Refine and Document the Issue Tracking Process

Added by lazaridis.com (Lazaridis Ilias) over 13 years ago. Updated almost 7 years ago.

Status:
Closed
Assignee:
-
Target version:
[ruby-core:37732]

Description

=begin
Based on the experiences with some issues, especially #4893, I would like to suggest the following:

  • The issue-tracking process should be refined and documented. The goal is to avoid misunderstandings and to make involved parties (developers, contributors, users, ...) feel better during interaction.

A few thoughts to consider (can be used as a foundation for a document draft):

  • An issue remains "Open", until it is resolved.

  • Rejecting an issue means "closing" it.

  • An issue of type "bug" cannot be closed, until the bug is fixed.

    • The status "Rejected" for a bug report means essentially "the bug does not exist" (= workforme)
  • If an issue contains [PATCH] in the title, and the patch cannot be applied, then ask the author first for a revision, prior to "rejecting".

  • Prefer to place feature requests on future releases, instead of rejecting them.

  • An issue (even a defect/bug) can be postponed (e.g. to version 1.9.x or 2.0)

  • Some issues need several steps until they are solved in production quality and the author may use the issue-tracker to collect feedback and test results.
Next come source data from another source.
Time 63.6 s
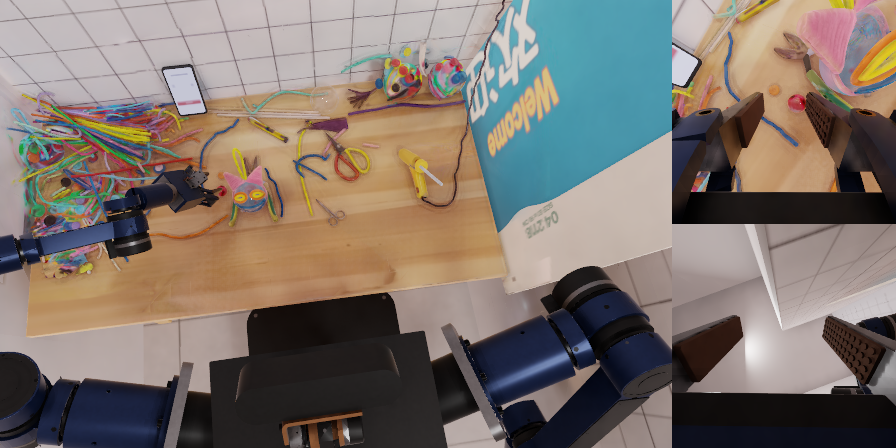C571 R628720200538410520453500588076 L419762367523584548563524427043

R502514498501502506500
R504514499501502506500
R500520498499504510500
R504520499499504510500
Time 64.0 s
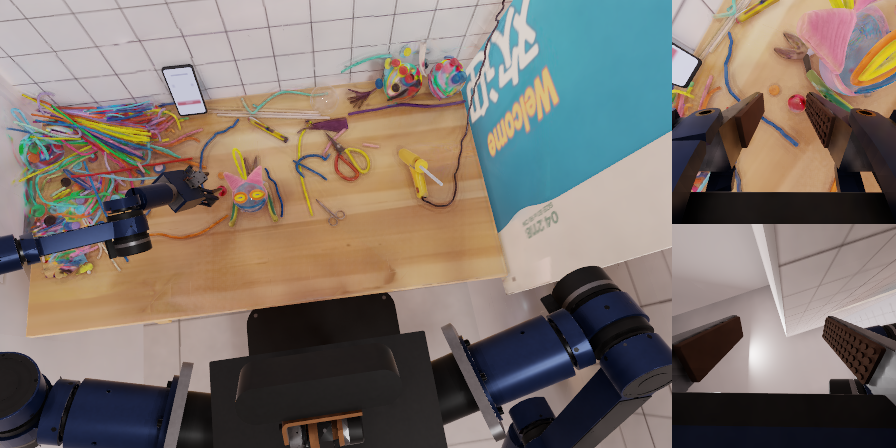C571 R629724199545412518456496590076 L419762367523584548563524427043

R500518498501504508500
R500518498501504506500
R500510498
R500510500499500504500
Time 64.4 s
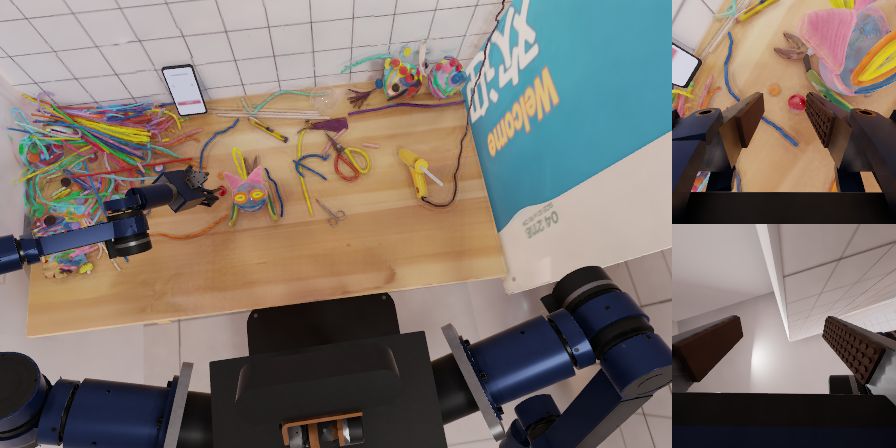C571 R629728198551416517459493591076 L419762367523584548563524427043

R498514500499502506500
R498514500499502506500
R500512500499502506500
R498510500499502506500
A patch should not be "rejected" with the status, as this would close the issue.

Some issues about the Issue-Tracker:

  • Introduce Tracker "Limitation", thus issues which are not exactly bugs but limitations (e.g. #4893, known limitation of current implementation) can be tracked.
  • Introduce Status "Retracted", thus the issue author/reporter can say "I retract the issue", e.g. after understanding that he made a mistake. This would be much friendlier against the author/reporter.
  • Find a replacement for the term "Rejected" (it just sounds a little bit "harsh").
  • Possibly rename "bug" to "defect".